Neither of us could stop the laugh th
at burst out, and it took a long minute for either of us to calm down. I stared at my own message, and finally tucked the phone away. “We’re the sins. If that’s true, we’d be agents of Hades, right? And Lucifer is the overseer of Hades, so that makes him our boss.”
Nodding, Bastian tucked his phone away as well. “That all makes sense, as much as anything has made sense. If he says go, we’ll go. Grim Reaper duty, I guess.”
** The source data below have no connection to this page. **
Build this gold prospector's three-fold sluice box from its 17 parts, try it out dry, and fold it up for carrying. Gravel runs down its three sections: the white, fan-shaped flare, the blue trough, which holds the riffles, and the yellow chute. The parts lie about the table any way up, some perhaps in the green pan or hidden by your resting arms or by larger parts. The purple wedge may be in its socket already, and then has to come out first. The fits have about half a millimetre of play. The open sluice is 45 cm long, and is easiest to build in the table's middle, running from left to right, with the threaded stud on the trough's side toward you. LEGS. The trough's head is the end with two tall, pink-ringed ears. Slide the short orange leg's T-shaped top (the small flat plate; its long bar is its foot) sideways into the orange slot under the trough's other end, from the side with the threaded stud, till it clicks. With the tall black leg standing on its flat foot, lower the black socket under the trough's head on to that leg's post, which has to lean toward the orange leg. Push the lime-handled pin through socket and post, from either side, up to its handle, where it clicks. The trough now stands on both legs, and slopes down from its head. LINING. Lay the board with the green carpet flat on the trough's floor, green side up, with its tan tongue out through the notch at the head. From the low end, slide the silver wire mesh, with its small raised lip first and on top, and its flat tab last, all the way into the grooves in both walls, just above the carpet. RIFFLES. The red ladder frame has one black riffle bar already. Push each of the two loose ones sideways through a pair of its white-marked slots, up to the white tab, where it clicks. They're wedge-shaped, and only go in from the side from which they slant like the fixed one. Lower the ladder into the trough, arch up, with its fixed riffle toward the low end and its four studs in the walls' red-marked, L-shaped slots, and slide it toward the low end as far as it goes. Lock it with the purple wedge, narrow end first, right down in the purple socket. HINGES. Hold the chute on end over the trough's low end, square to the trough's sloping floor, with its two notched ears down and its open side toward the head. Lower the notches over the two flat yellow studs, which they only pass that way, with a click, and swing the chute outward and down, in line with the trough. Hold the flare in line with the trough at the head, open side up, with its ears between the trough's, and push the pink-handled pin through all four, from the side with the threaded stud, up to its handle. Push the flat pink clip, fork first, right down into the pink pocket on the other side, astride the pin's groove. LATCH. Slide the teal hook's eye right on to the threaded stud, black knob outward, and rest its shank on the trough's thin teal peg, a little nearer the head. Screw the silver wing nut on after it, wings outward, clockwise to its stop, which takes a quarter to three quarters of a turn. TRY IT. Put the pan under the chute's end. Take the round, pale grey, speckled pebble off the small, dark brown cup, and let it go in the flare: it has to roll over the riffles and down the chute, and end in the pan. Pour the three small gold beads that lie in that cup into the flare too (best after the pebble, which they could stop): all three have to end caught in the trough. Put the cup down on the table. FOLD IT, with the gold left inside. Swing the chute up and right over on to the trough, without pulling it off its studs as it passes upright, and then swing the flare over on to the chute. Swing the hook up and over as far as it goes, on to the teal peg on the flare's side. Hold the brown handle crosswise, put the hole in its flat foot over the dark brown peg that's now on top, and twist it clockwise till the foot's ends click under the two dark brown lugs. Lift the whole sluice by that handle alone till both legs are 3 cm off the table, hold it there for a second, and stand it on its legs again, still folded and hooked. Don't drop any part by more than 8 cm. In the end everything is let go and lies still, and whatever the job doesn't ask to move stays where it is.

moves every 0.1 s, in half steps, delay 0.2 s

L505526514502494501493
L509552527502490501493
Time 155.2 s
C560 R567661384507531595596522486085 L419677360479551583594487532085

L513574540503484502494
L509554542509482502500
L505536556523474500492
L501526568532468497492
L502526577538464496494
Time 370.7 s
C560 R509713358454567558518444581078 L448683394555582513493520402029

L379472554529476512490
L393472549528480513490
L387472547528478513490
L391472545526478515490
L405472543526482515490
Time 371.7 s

“Forgot my scythe,” I grumbled.
As I dug into the filter, and started to look for the wires that ran it, I guessed I should feel guilty about this in some ways. It was murder, and it wasn’t right, and shouldn’t have been acceptable in polite society. Or any society.
Though, just like all the asses that ran the Pipeline, and were trying to gear it back up, this woman brought suffering to those around her. She didn’t care about the fact that Hector was probably going to have lifelong psychological trauma. That he could possibly be suffering from physical effects of this disease for years. We’d do what we could for him, but he was already damaged, and there was no guarantee he could be healed completely.
“Do you know anything about electrical systems?” Bastian asked, kneeling down next to me and peering into the filter box.
“Not a goddamn clue,” I answered.
“See that large cable running to the big black box?”
“Yep.”
“Power cable. Looks like a 200 amp DC, too. Nice.”
“Nice?”
“You only need one amp to kill, and direct current works much better.”
I stared down into the box. “We’re just going to kill this woman?”
“Well…”
Sitting back on my heels, I looked at Bastian. “This feels like it’s not the right way to do this. I feel like…we should ruin her. Take away her money, her cars, her privileges. Bring her down.”
He stared down at the wires. “Can you do that?”
“I’m a master of financial manipulation.” I took a moment to glance up at him. “I can get her ruined by just exposing her though, honestly. She’s a full-on hot mess, and it would be a lot more fun to draw this out, I think.”
Ding.
Unknown: Ah, there’s my Greed. I like this better.